• April 25, 2024

Would you switch to a title agency for foreclosure work?

After three years of wrangling, determination, and convincing the government that a title agency was no longer operating, the US Department of Housing and Urban Development granted Frank Chapman control of all government-owned foreclosed homes in Ohio and Michigan.

This means that the Cleveland attorney will have the ability to sell the more than 18,000 homes that have filed for foreclosure. Ohio’s foreclosure activity increased in April, up 39 percent from the previous month and up 135 percent from April 2006, bringing the state’s foreclosure total to the third-largest in the nation, according to RealtyTrac results. The state reported 11,431 foreclosure applications for the month, a foreclosure rate of one foreclosure application for every 418 homes, 1.9 times the national average. Meanwhile, Michigan reported a total of 6,876 homes in foreclosure during April, a foreclosure rate of one application for every 614 homes.

Chapman, 39, and his law firm, the Chapman Law Firm, will bill the government an estimated $173.7 million over five years for their efforts to sell the homes.

Chapman jumped at the opportunity to handle foreclosure sales because he already owned Lakeside Title and Escrow in Cleveland, which was under contract to process HUD closings.

That’s what could create a potential conflict of interest, the government and Greenleaf Construction Co., a Kansas City competitor, suggested. Michaelson, Connor & Boul, a California-based firm that previously did the Ohio foreclosure work, has also joined the fray. The matter ended up repeatedly before the US Court of Federal Claims and the Government Accountability Office.

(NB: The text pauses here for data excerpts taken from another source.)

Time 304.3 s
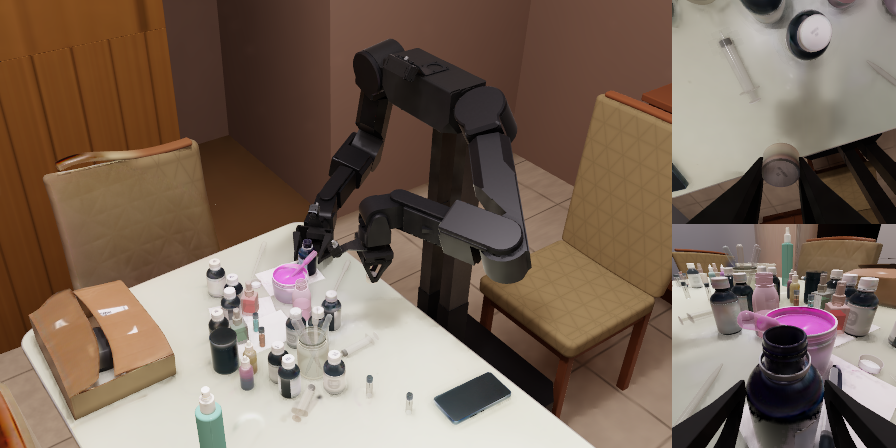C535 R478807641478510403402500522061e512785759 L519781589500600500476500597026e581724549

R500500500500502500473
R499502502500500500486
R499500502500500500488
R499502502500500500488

In April, Chapman convinced the government that he had given his title company to a former associate. He said in 2006 that he accepted the loss (about $7 million) in order to get the HUD contract.

Chapman said he has hired 54 people so far for his office in Brooklyn Heights, Ohio, a suburb of Cleveland. He hopes to hire another 20 to work in Cleveland neighborhoods and 75 to work elsewhere in Ohio and Michigan.

HUD spokesman Lemar Wooley said that of 21 similar contracts applied for in 2003, the majority were awarded in 2004 and that this was the only contract that took three years to be awarded due to repeated bid protests.